Além deste caso, há o exemplo do Pacto pela Restauração da Mata Atlântica, que atua em todo o bioma no país e que já recuperou mais de 86 mil hectares de Mata Atlântica desde 2007.
“A degradação da terra, a perda de biodiversidade e as mudanças climáticas são três faces diferentes do mesmo desafio central: o impacto cada vez mais perigoso de nossas escolhas na saúde de nosso ambiente natural. Não podemos nos dar ao luxo de enfrentar qualquer uma dessas três ameaças isoladamente – cada uma delas merece a mais alta prioridade política e deve ser abordada em conjunto”, ressalta o presidente da IPBES, o químico Sir Robert Watson.
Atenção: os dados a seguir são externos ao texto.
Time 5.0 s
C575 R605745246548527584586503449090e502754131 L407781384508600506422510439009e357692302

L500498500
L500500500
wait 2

América responde por 1/4 da pegada ecológica global
Na mesma Plenária da IPBES em Medellín também foram aprovados mais quatro Diagnósticos Regionais: África, Europa e Ásia Central, e Ásia e Pacífico. Juntos, os relatórios reuniram mais de 550 experts de cerca de 100 países.
O documento ressalta que o continente americano representa 13% da população mundial e responde por quase 1/4 da pressão do consumo das populações sobre os recursos naturais, a chamada pegada ecológica.
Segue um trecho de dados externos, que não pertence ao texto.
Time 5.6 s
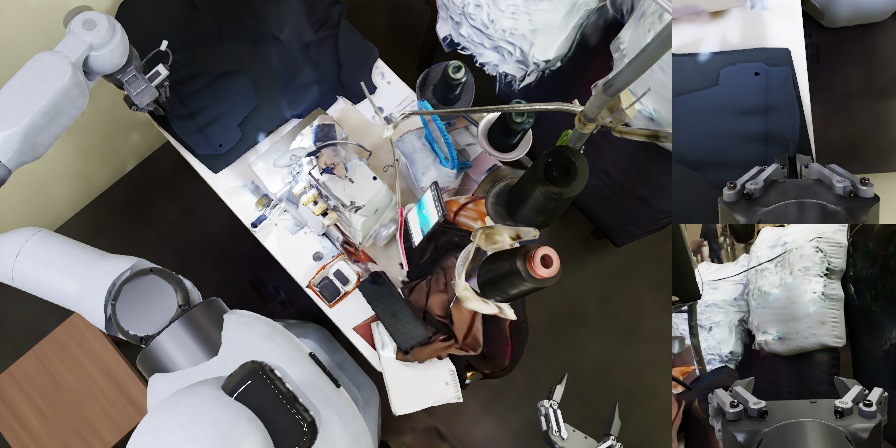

O valor econômico da natureza nas Américas foi estimado em ao menos US$ 24,3 trilhões por ano, aproximadamente R$ 80 trilhões, sem considerar o ambiente marinho. Isto equivale ao PIB total do continente. Estes valores ambientais são invisíveis na precificação de produção de alimentos, do abastecimento de água, da geração de energia, e até mesmo na contribuição para a saúde humana. Quando não se contabilizam estes valores no atual modelo de desenvolvimento e estilo de vida, significa seguir por uma trajetória que trará consequências irreversíveis para o planeta e para a existência humana.
Para se ter ideia, entre a chegada dos europeus na América e hoje, calculou-se uma redução em média de 30% das populações de espécies por hectare. As principais causas são poluição, sobre-exploração de recursos naturais e a conversão de áreas naturais em áreas cujas características originais foram alteradas. Estima-se que 65% dos serviços ecossistêmicos, dos quais as pessoas se beneficiam, estejam diminuindo.
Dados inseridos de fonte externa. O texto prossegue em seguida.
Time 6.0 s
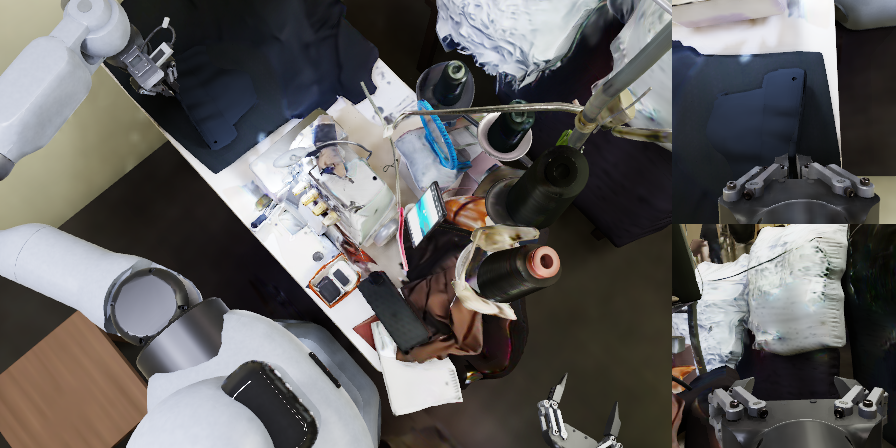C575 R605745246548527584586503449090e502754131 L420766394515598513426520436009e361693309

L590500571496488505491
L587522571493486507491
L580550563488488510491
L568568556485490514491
Se o cenário não se alterar, em 2050 as mudanças climáticas se tornarão o principal vetor de pressão, impactando negativamente a biodiversidade nas Américas. Calcula-se que a redução média das populações de espécies por hectare poderá atingir 40% até a metade do século XXI.
O Diagnóstico das Américas foi coordenado pelos pesquisadores Jake Rice (Canadá), Cristiana Simão Seixas. (Brasil, Unicamp e BPBES) e Maria Elena Zaccagnini (Argentina). A participação do time de pesquisadores brasileiros no Diagnóstico das Américas se destacou com 24 especialistas de diferentes áreas e regiões do país. Estes pesquisadores se uniram para montar a versão brasileira da Plataforma de Biodiversidade e Serviços Ecossistêmicos, a BPBES, inspirada na IPBES.
A IPBES é um órgão intergovernamental independente vinculado à ONU e criado em 2012. É composto por 129 governos membros e visa fornecer, aos formuladores de políticas, diagnósticos sobre o estado do conhecimento sobre a biodiversidade, os ecossistemas e as contribuições da natureza para as pessoas. Também é chamado de "IPCC da biodiversidade".